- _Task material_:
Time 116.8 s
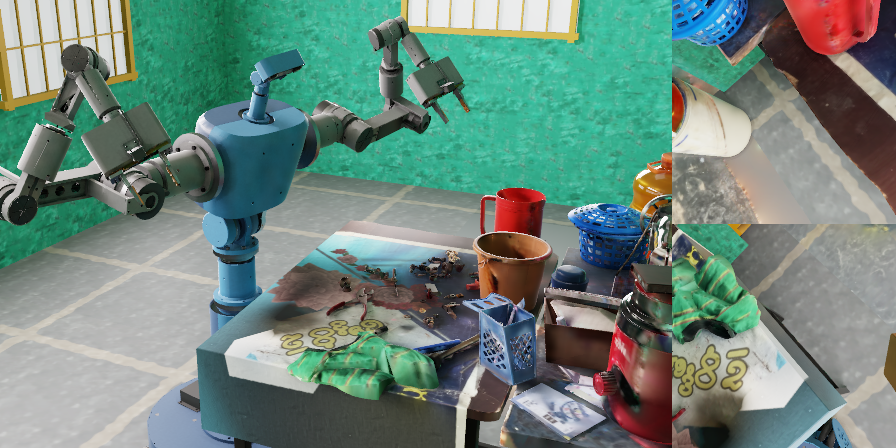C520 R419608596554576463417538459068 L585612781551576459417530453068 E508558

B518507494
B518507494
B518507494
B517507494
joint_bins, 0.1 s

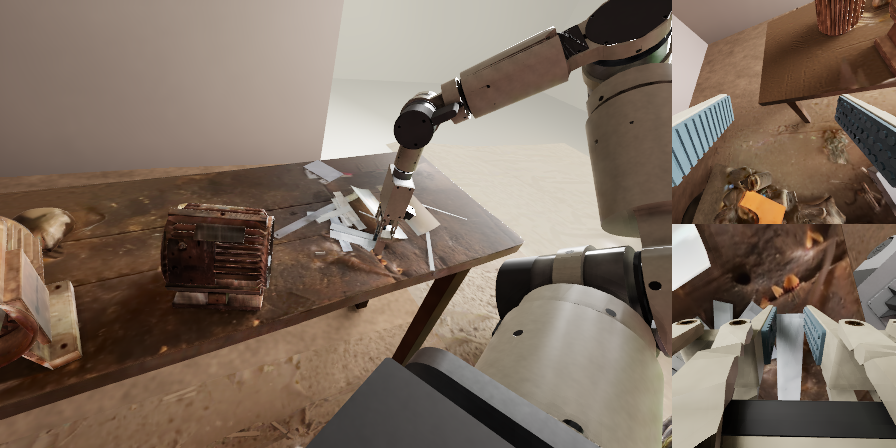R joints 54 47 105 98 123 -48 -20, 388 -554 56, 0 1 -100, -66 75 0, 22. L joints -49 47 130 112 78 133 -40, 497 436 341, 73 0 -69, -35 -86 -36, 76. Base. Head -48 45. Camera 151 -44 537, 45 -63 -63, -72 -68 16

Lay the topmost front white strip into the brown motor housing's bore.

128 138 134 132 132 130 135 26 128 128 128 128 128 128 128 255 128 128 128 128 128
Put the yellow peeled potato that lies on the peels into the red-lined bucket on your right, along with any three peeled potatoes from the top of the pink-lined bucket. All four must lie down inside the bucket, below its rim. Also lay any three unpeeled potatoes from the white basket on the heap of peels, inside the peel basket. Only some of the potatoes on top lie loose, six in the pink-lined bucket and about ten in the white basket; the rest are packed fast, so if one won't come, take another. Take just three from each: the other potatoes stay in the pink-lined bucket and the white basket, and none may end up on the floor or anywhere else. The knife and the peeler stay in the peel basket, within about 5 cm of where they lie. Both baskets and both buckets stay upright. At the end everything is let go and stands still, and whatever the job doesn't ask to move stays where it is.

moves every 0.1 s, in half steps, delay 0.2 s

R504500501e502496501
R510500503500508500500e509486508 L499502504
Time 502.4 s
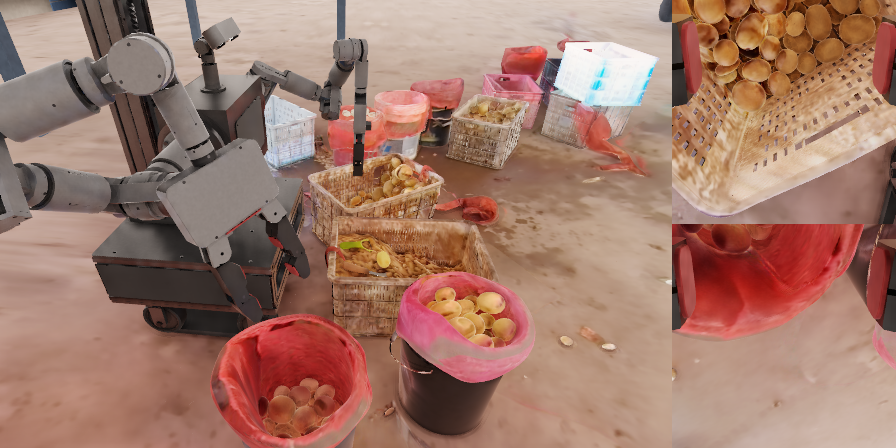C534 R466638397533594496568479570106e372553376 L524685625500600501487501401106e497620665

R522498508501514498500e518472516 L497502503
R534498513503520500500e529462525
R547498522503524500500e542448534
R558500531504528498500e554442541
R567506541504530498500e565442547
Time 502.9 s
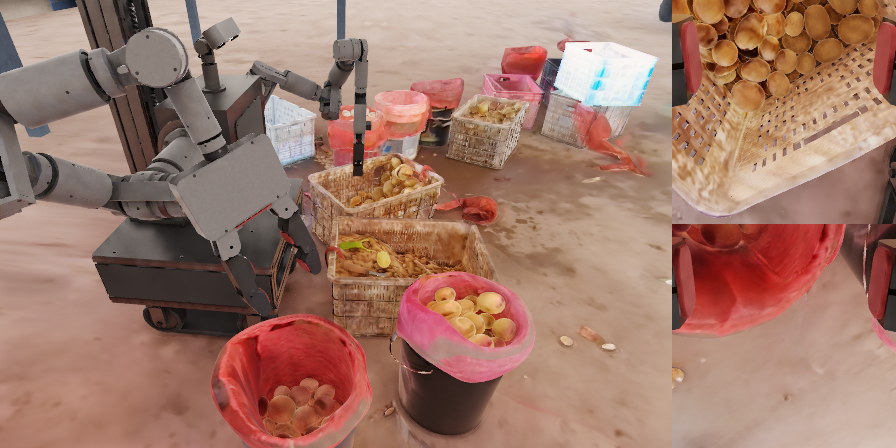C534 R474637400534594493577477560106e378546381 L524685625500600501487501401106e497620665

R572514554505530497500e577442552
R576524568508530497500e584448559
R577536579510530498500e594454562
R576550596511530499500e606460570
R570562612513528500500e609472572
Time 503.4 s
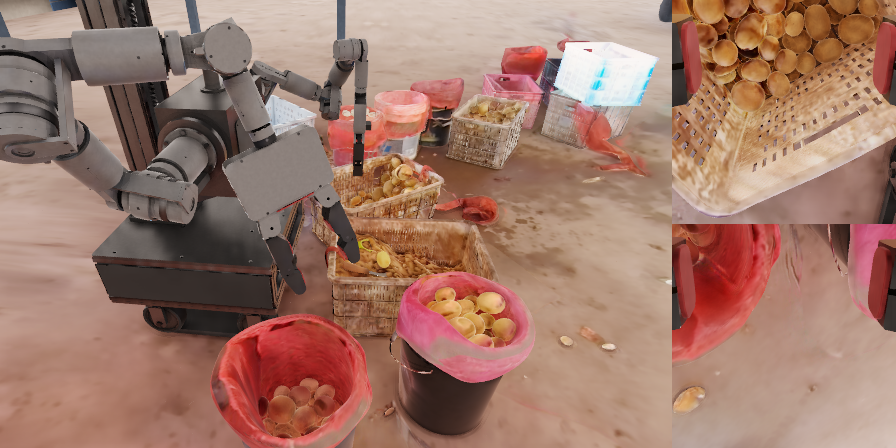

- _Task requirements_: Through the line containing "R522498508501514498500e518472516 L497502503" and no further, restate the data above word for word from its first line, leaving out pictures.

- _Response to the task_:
Time 116.8 s
C520 R419608596554576463417538459068 L585612781551576459417530453068 E508558

B518507494
B518507494
B518507494
B517507494
joint_bins, 0.1 s

R joints 54 47 105 98 123 -48 -20, 388 -554 56, 0 1 -100, -66 75 0, 22. L joints -49 47 130 112 78 133 -40, 497 436 341, 73 0 -69, -35 -86 -36, 76. Base. Head -48 45. Camera 151 -44 537, 45 -63 -63, -72 -68 16

Lay the topmost front white strip into the brown motor housing's bore.

128 138 134 132 132 130 135 26 128 128 128 128 128 128 128 255 128 128 128 128 128
Put the yellow peeled potato that lies on the peels into the red-lined bucket on your right, along with any three peeled potatoes from the top of the pink-lined bucket. All four must lie down inside the bucket, below its rim. Also lay any three unpeeled potatoes from the white basket on the heap of peels, inside the peel basket. Only some of the potatoes on top lie loose, six in the pink-lined bucket and about ten in the white basket; the rest are packed fast, so if one won't come, take another. Take just three from each: the other potatoes stay in the pink-lined bucket and the white basket, and none may end up on the floor or anywhere else. The knife and the peeler stay in the peel basket, within about 5 cm of where they lie. Both baskets and both buckets stay upright. At the end everything is let go and stands still, and whatever the job doesn't ask to move stays where it is.

moves every 0.1 s, in half steps, delay 0.2 s

R504500501e502496501
R510500503500508500500e509486508 L499502504
Time 502.4 s
C534 R466638397533594496568479570106e372553376 L524685625500600501487501401106e497620665

R522498508501514498500e518472516 L497502503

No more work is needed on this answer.